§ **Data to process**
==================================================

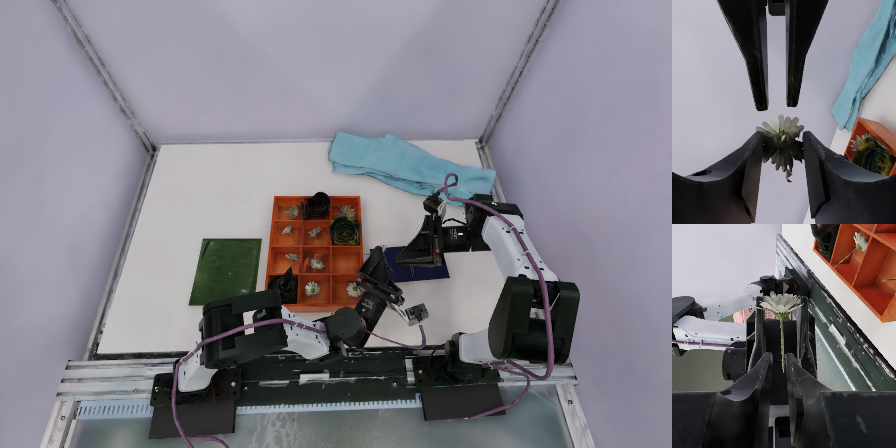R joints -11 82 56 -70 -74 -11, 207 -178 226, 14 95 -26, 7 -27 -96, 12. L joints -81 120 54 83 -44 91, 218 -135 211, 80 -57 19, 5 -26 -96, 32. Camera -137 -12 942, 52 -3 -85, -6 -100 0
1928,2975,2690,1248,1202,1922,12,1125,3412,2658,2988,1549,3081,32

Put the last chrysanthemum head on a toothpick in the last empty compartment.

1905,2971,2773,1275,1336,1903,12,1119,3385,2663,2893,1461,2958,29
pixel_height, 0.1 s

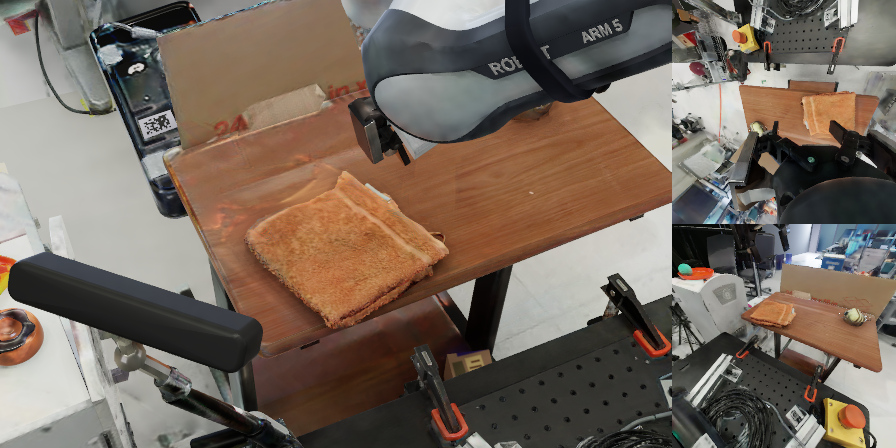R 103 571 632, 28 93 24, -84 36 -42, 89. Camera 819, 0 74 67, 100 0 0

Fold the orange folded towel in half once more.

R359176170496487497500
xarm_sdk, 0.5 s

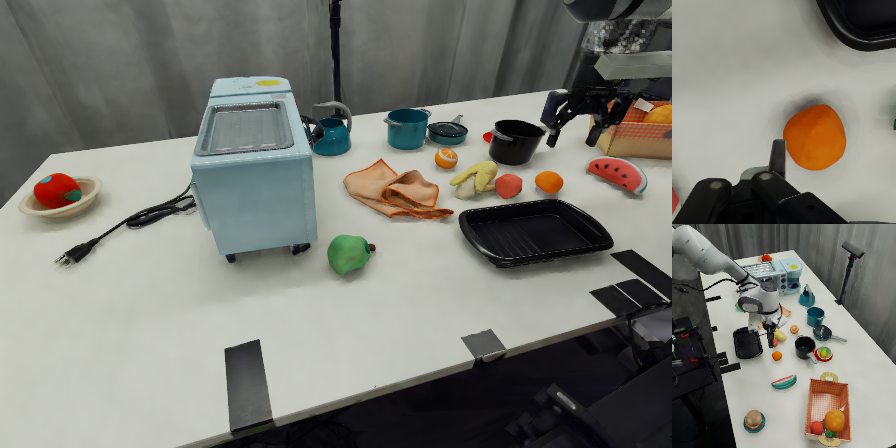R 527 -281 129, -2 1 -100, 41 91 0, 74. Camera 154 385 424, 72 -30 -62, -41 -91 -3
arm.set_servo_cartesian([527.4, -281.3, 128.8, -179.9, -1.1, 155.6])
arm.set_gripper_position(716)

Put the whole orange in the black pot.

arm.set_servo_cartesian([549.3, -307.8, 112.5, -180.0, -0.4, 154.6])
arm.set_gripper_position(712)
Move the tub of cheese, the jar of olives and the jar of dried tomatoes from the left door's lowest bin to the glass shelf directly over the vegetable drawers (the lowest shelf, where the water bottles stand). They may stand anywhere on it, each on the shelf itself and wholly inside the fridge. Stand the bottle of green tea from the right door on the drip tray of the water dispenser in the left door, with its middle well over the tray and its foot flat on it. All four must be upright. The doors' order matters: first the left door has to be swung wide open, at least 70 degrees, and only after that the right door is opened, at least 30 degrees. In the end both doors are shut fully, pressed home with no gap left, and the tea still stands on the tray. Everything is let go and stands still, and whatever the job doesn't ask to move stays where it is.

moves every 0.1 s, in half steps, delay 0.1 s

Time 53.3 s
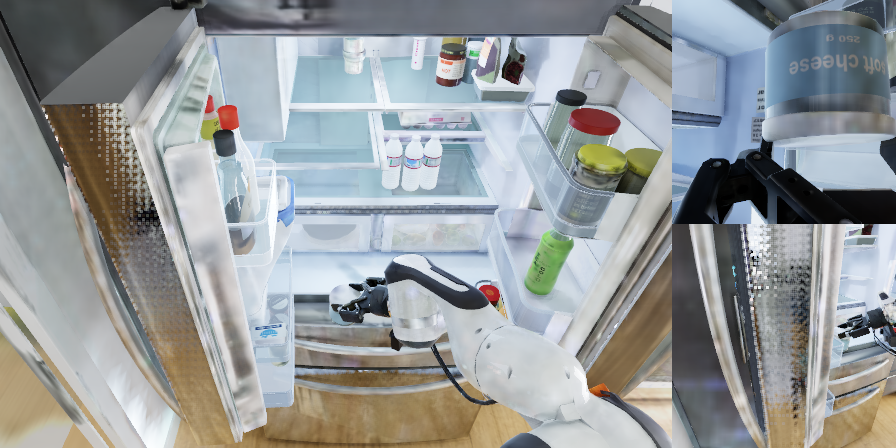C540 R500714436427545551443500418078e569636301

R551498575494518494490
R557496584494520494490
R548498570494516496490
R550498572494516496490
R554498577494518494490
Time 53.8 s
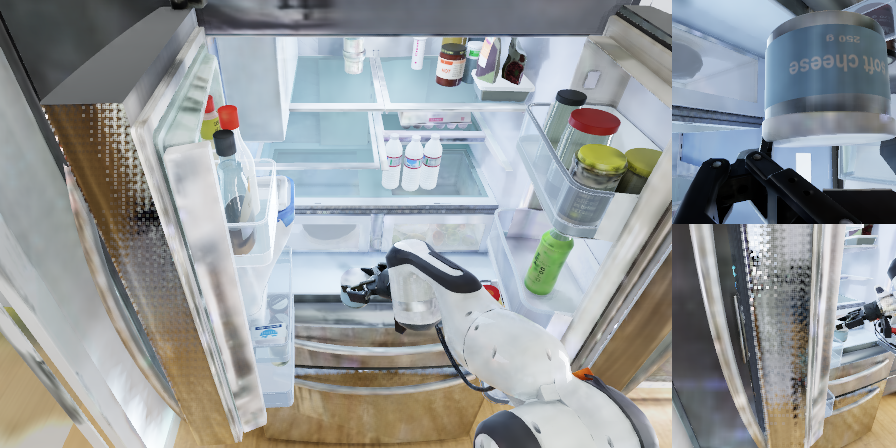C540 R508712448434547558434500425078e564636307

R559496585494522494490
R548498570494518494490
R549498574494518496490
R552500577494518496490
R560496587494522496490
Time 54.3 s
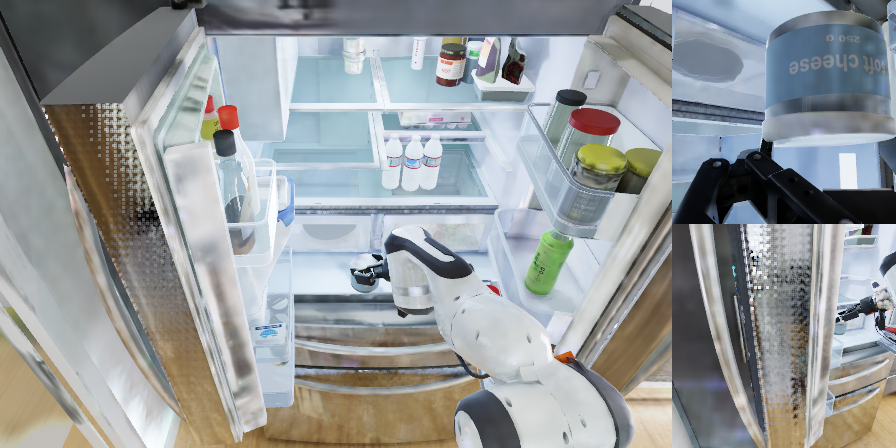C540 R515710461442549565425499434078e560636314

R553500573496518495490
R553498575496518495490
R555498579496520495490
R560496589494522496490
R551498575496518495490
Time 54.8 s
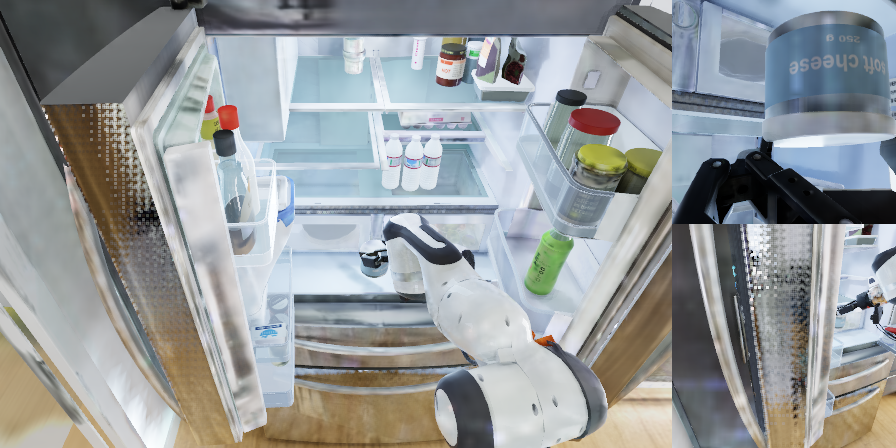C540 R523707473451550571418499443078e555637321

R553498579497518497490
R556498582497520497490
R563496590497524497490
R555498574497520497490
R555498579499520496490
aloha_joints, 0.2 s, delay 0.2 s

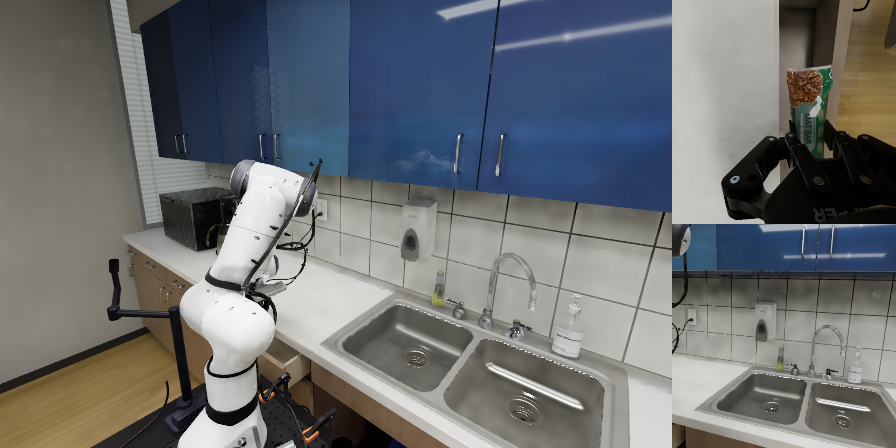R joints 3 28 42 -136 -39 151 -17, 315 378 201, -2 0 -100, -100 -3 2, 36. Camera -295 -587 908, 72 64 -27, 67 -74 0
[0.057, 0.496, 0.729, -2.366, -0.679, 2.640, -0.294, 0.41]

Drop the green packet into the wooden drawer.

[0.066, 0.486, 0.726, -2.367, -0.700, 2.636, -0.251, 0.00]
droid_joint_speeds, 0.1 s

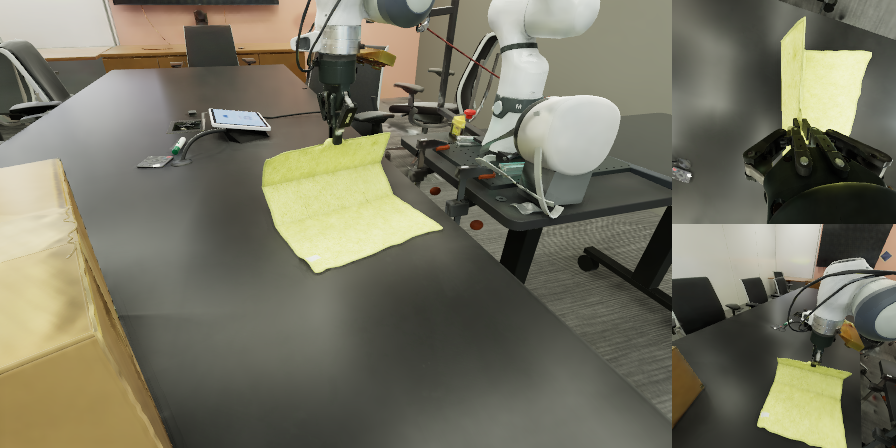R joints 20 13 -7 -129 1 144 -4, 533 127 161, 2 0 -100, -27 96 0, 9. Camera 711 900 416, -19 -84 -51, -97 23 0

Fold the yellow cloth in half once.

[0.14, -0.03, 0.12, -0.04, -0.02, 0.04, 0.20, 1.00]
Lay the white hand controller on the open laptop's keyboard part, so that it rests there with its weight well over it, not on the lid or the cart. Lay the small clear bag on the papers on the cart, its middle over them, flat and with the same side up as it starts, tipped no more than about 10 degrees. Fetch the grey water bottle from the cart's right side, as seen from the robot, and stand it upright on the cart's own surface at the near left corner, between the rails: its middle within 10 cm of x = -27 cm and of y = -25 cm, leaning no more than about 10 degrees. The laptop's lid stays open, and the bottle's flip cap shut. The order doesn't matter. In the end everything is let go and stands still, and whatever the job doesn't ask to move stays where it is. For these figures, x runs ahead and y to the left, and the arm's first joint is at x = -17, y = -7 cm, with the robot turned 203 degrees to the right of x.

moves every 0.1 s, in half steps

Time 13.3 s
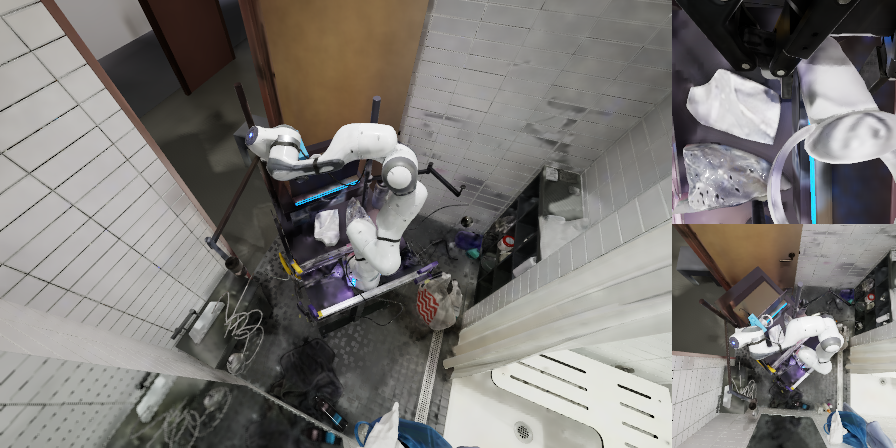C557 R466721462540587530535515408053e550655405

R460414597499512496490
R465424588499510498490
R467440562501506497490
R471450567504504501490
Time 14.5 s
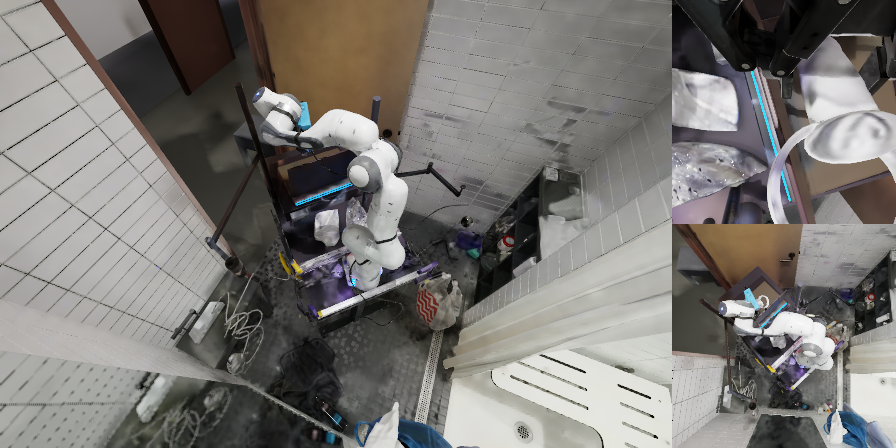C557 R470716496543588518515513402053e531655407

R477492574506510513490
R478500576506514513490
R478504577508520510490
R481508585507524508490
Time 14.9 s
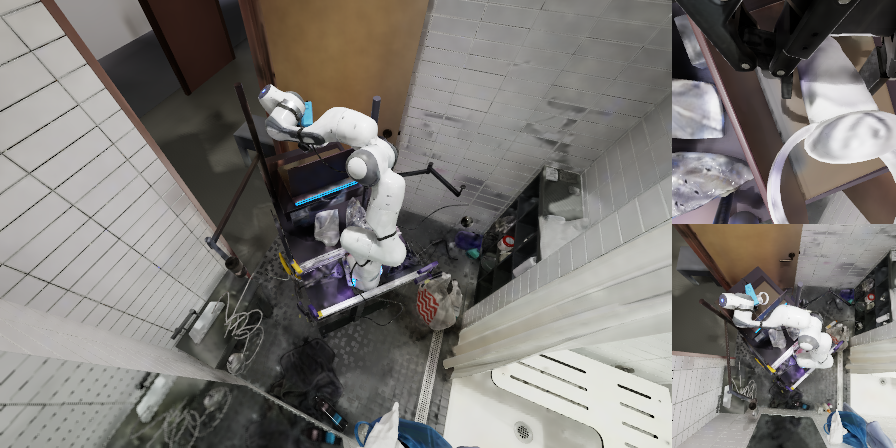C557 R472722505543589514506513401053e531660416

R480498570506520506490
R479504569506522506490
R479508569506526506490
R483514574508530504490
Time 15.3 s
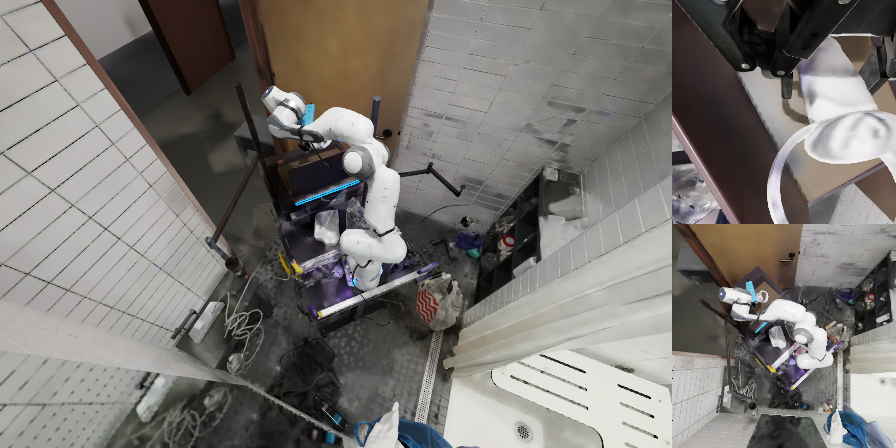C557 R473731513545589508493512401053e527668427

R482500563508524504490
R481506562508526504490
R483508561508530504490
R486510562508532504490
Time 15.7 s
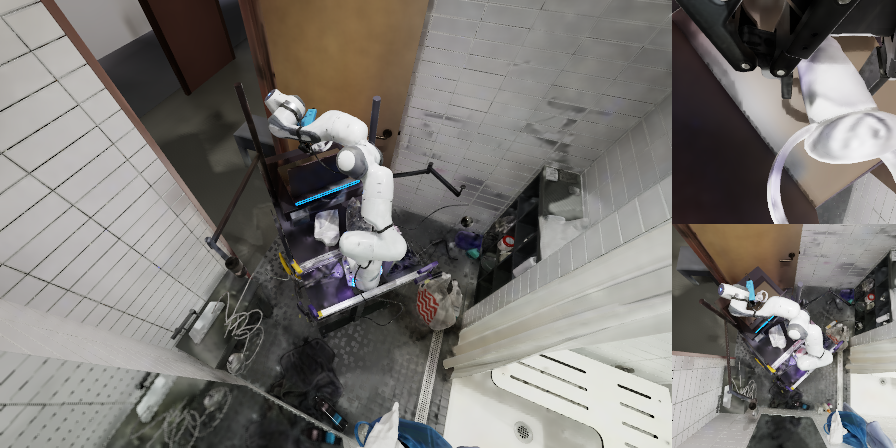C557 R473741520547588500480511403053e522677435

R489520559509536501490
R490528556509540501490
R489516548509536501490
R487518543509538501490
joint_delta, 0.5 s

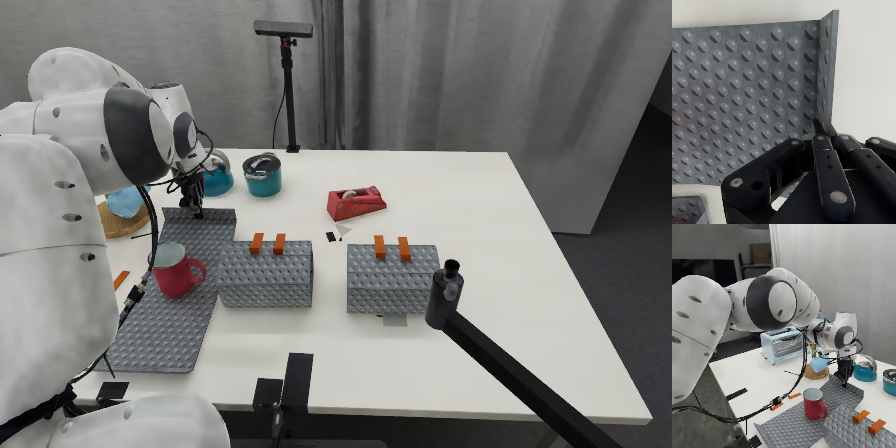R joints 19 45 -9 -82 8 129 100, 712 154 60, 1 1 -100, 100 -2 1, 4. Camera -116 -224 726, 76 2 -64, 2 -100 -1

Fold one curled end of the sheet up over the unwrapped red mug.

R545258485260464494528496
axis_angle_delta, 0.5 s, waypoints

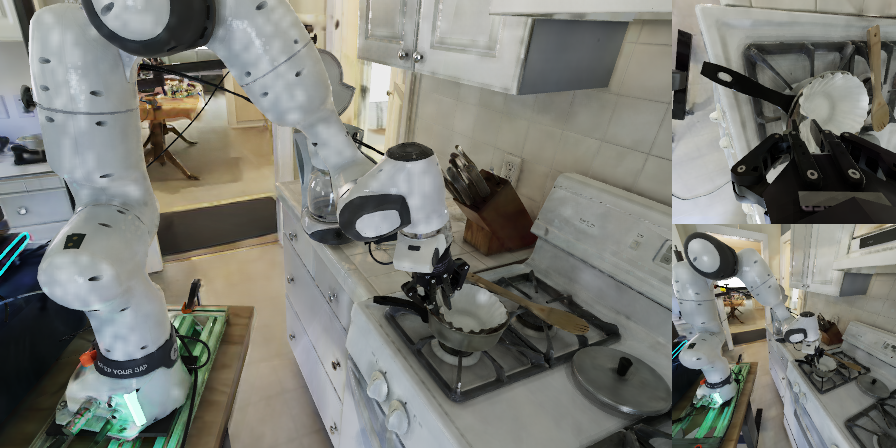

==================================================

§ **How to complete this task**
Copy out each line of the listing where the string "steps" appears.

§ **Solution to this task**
moves every 0.1 s, in half steps, delay 0.1 s
moves every 0.1 s, in half steps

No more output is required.